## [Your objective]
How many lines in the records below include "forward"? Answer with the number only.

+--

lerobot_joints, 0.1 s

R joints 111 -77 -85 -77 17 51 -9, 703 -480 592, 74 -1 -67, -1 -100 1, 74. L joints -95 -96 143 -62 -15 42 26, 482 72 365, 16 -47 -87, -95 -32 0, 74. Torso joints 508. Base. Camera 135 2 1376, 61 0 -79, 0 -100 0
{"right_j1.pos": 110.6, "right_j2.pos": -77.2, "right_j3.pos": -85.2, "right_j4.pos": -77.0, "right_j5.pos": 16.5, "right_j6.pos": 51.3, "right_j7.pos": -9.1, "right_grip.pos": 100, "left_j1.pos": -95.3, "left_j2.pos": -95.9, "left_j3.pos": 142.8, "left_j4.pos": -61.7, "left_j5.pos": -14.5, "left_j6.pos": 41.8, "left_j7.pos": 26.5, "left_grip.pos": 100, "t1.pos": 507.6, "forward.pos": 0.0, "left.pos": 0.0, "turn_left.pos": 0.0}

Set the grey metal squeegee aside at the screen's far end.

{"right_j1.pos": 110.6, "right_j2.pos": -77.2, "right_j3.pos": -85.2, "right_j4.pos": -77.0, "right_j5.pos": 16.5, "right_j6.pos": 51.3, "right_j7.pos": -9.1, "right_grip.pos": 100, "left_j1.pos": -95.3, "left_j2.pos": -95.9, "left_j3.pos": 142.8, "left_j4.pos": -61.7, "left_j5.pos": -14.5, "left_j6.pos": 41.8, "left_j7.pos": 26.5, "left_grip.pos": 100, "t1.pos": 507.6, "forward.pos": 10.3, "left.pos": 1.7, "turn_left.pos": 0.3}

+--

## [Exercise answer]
2